What's a knot—and what's not—in genomic mapping
While DNA sequencing provides precise, nucleotide-by-nucleotide genomic information, genome mapping provides a bigger-picture perspective of sequenced DNA that can provide valuable structural information. Like mapping roads to depict a city's structural information without needing to detail each home or business, genome mapping can be a powerful tool for understanding variations of large pieces of rearranged or altered DNA.
More technically, genome mapping is used to obtain large-scale genomic information with a resolution of around 2000 base pairs (bp), as opposed to the single-base resolution of sequencing. Genome mapping complements DNA sequencing, offering insight into huge, intact molecules between 150,000 and 1 million bp in length. Obtaining measurements of such large segments is not without its challenges, but new research into the physics of nanochannel mapping published this week in the journal Biomicrofluidics, may help overcome a (literal) knot in the process and advance genome mapping technology.
A team of researchers from the University of Minnesota partnered with BioNano Genomics, a company commercializing genome mapping in nanochannels, to understand the basic physics that underlies the mapping, and use that understanding to improve the technology. BioNano Genomics maps genomes by encoding DNA with sequence-specific, fluorescent labels before injecting it into nanochannels that cause the molecule to stretch out. The structural mapping information is read from the stretched DNA.
DNA knots, however, would put a kink in this method as the molecular tangle could be read incorrectly as a structural variation in the genome sequence. To better understand these nanoknots, the group uses computer simulations to model nanochannel configurations of DNA and compares the predictions to measurement-based characterizations.

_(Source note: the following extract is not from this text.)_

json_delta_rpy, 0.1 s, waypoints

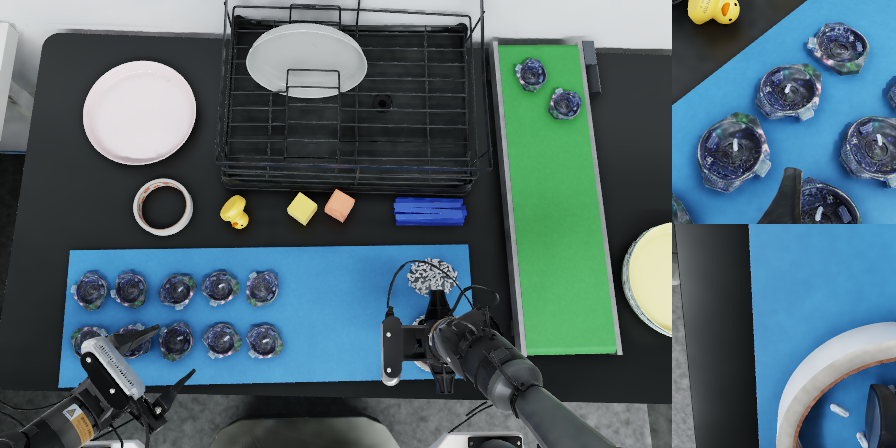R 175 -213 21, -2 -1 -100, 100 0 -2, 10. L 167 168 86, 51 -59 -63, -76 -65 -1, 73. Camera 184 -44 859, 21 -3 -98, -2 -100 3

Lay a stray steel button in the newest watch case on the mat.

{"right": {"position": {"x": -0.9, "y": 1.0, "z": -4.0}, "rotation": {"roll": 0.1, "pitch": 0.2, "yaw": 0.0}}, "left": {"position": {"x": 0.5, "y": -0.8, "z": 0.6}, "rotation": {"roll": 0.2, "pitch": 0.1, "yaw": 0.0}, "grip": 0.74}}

"We looked at the probability that the DNA would form a knot inside the channel and predicted the size of the knots," said Kevin Dorfman, a member of the research team and lead author of the work. "This is important in mapping because knots could be incorrectly characterized as changes in DNA sequence structure when, in fact, they are just rearrangements of the DNA within the channel."

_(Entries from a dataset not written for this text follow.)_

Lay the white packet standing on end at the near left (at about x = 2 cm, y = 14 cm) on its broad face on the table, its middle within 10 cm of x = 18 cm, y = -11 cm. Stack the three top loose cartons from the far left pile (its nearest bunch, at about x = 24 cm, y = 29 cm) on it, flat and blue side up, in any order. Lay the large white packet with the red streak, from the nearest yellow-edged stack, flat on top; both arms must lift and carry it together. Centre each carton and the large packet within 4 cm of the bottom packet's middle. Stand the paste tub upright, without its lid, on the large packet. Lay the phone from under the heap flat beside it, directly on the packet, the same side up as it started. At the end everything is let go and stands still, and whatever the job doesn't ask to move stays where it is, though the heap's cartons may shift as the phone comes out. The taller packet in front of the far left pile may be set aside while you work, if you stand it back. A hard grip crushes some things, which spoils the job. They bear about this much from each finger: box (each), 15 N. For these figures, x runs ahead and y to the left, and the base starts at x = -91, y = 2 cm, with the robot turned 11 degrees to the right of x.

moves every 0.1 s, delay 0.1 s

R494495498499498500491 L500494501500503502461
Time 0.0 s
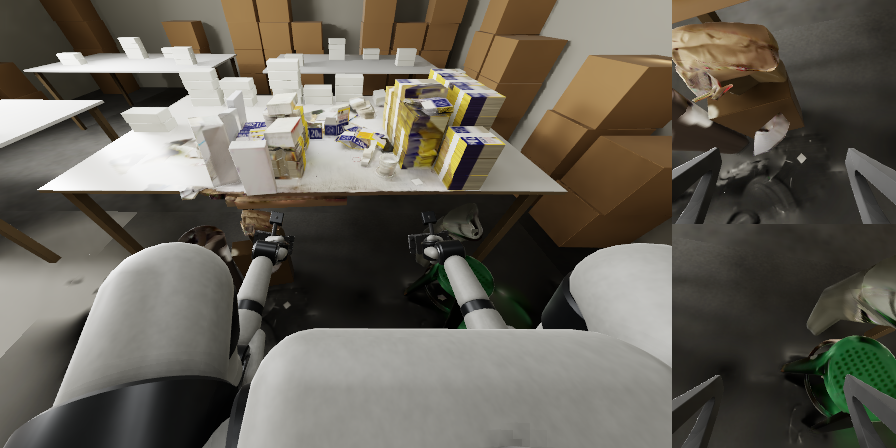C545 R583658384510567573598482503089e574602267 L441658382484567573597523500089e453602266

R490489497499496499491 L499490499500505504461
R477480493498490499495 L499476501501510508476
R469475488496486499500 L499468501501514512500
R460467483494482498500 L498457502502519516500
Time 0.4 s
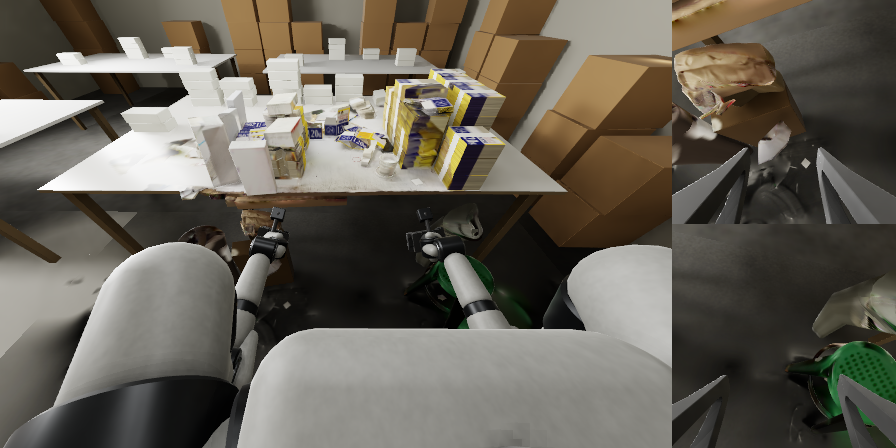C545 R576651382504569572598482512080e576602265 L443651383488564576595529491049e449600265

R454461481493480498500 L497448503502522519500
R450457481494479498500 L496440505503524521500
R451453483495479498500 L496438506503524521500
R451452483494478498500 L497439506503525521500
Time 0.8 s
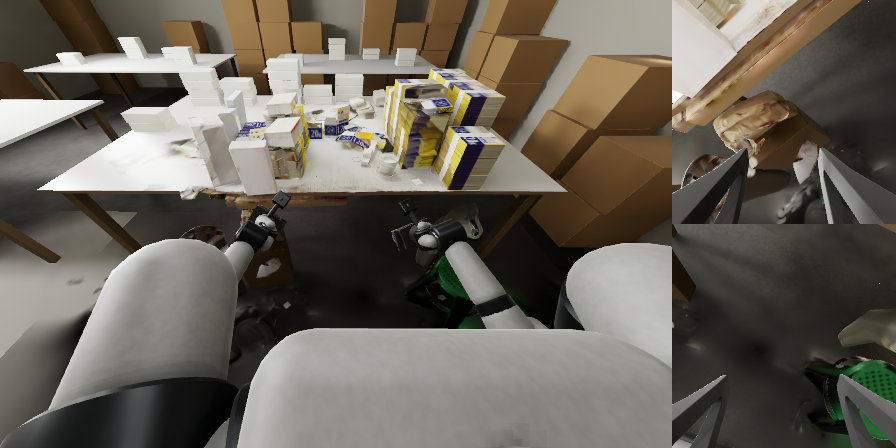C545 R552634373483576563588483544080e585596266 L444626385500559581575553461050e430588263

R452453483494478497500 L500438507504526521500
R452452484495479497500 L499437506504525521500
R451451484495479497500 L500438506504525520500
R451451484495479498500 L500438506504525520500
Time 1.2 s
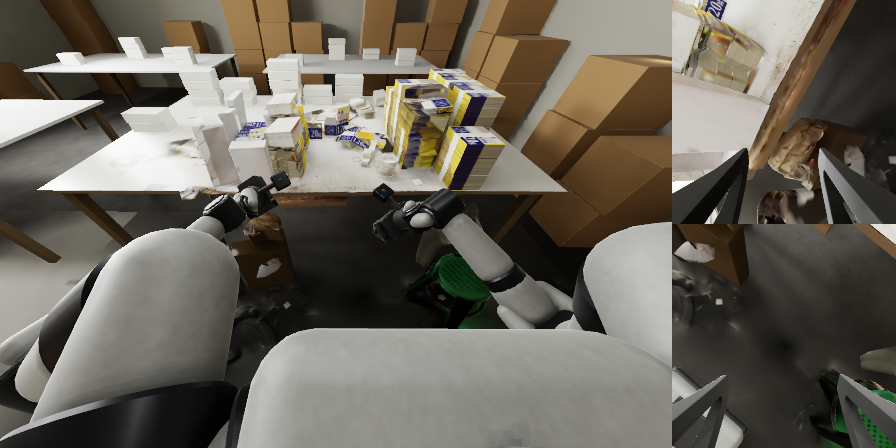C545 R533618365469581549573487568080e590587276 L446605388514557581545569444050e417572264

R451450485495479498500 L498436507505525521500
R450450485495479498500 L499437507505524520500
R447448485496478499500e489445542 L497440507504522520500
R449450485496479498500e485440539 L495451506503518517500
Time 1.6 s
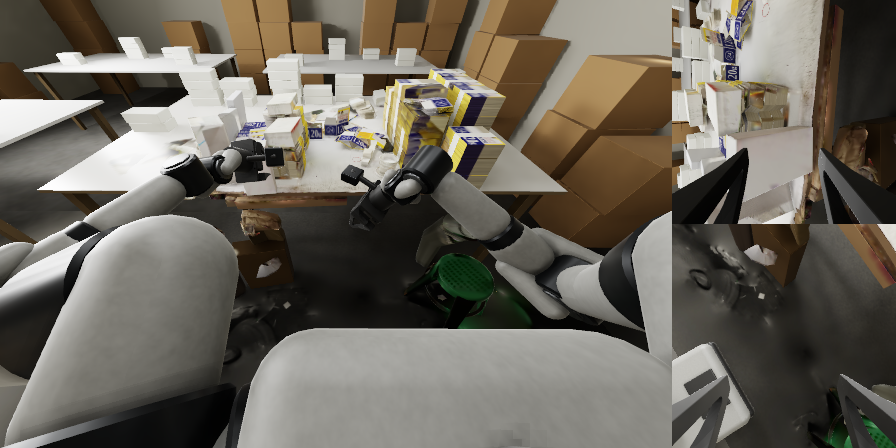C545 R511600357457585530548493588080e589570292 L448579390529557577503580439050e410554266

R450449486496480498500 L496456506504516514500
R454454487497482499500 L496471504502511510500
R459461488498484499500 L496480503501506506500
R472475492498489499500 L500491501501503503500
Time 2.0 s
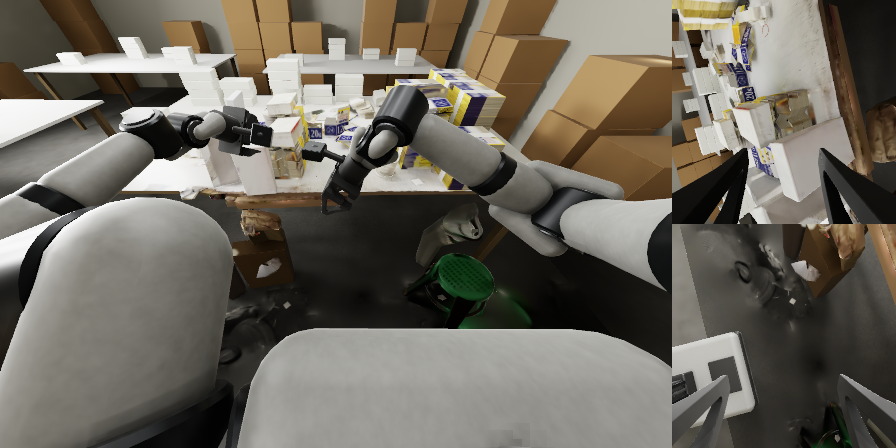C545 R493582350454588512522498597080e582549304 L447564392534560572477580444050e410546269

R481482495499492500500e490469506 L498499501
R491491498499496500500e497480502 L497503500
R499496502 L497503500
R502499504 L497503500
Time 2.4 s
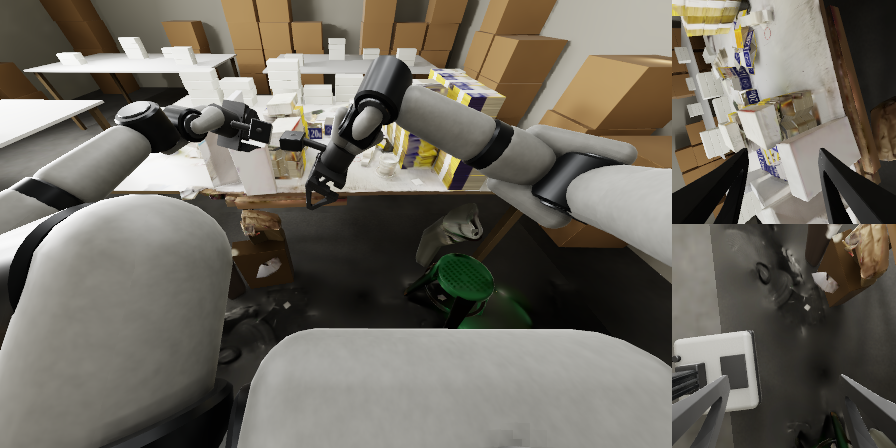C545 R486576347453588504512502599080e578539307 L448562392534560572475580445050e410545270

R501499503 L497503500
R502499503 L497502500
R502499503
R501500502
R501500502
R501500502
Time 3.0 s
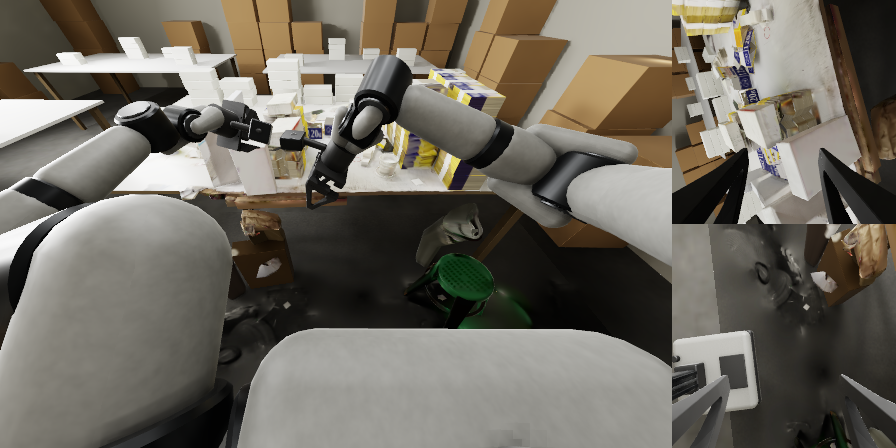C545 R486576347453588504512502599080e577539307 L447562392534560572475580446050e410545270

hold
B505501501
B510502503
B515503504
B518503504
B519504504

This line of research posed several challenges. The probability of forming knots is very low, and the molecules used in genome mapping are very large, requiring the team to come up with a computational pipeline capable of simulating this system at both the resolution of the knots as well as the DNA segment as a whole.
"Previous work on DNA knotting in these types of nanochannels looked at molecules that were almost an order of magnitude smaller than the ones in our study," Dorfman said. Another challenge the team faced was handling the terabytes of data from the millions of DNA chains that were generated to get meaningful statistics.

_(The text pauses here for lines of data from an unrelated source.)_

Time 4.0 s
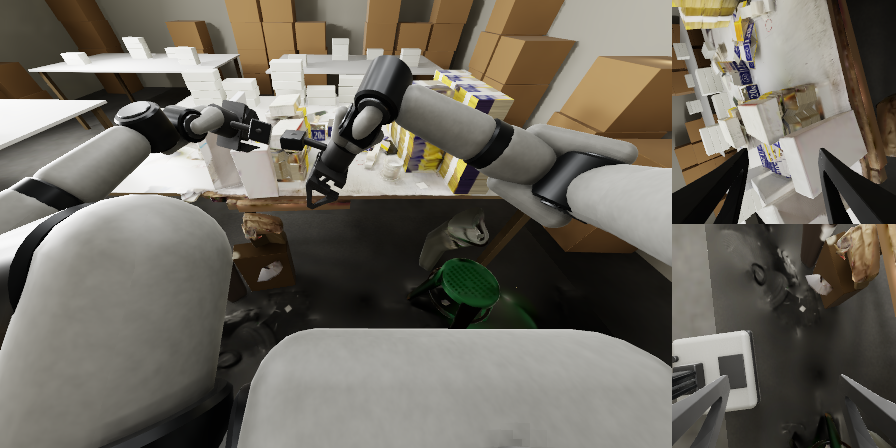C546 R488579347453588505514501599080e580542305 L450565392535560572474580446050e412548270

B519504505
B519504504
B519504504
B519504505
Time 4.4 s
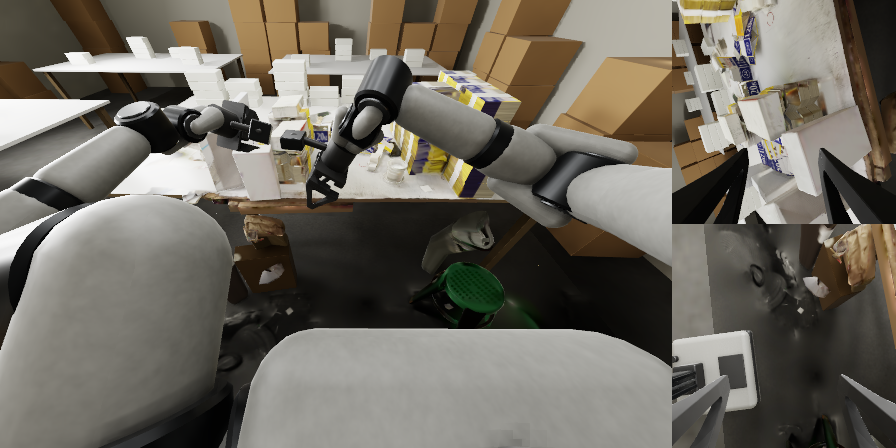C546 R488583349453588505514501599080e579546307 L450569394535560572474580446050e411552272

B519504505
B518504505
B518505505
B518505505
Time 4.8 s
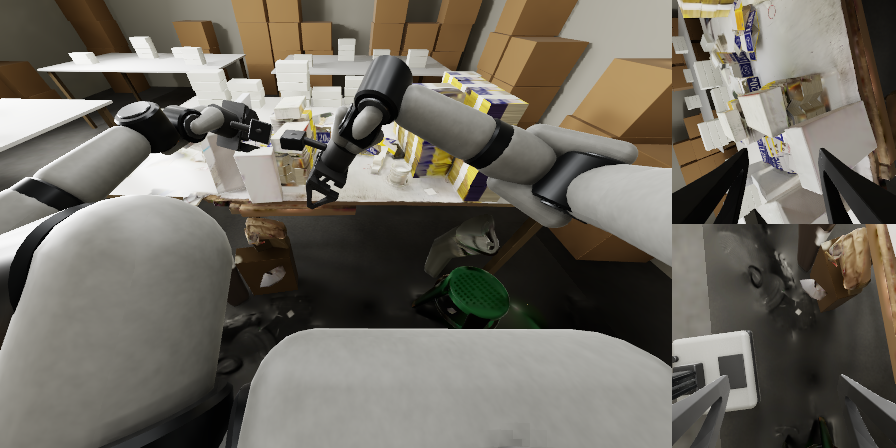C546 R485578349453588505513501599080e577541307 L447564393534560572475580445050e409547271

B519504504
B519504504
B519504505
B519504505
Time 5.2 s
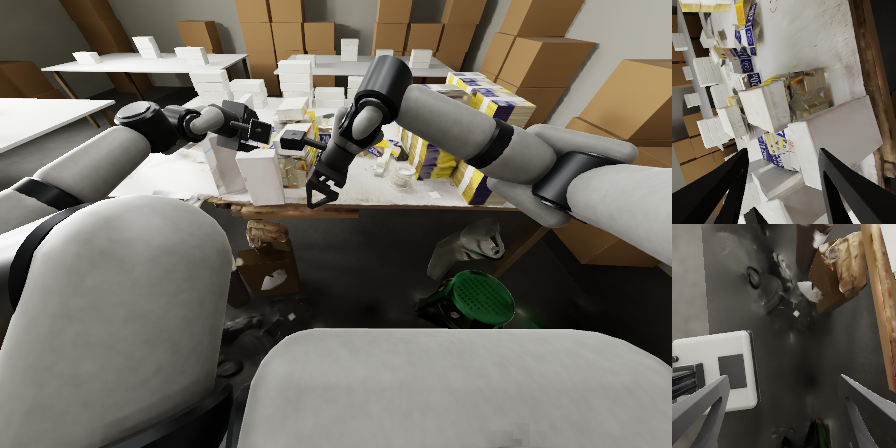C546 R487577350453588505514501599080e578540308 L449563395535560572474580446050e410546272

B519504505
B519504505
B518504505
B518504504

The goal of this research was to see whether or not the model's predictions of knotting were consistent with bright spots observed during experiments that could be knots on the DNA molecule.
"We found that experimental results are not consistent with equilibrium statistical mechanics, meaning that the knots in the experiments may not actually be knots—while the way the data were processed in the experiments suggests many potential knotting events, we cannot definitively identify these events as knots," Dorfman said.
To address the discrepancy between experiments and simulations, the group will have to return to experiments, collecting dynamic data from the movement of the knots.
"The dynamic information can give us very important insights about the structure of the DNA in the channel, and potentially allow us to tell if the knots are, indeed, knots," Dorfman said.
Since knot formation is very rare, acquiring huge data sets, screening them to locate possibly knotted DNA, then analyzing those DNA molecules in detail is necessary.
The work did reveal, however, that these knots are not an intrinsic problem in genome mapping. If knot formation was frequent, this would make the processing of genome mapping data much more challenging. If the apparent knots in the experiments come from some other sources, then they can be removed by changing other parts of the experimental protocol.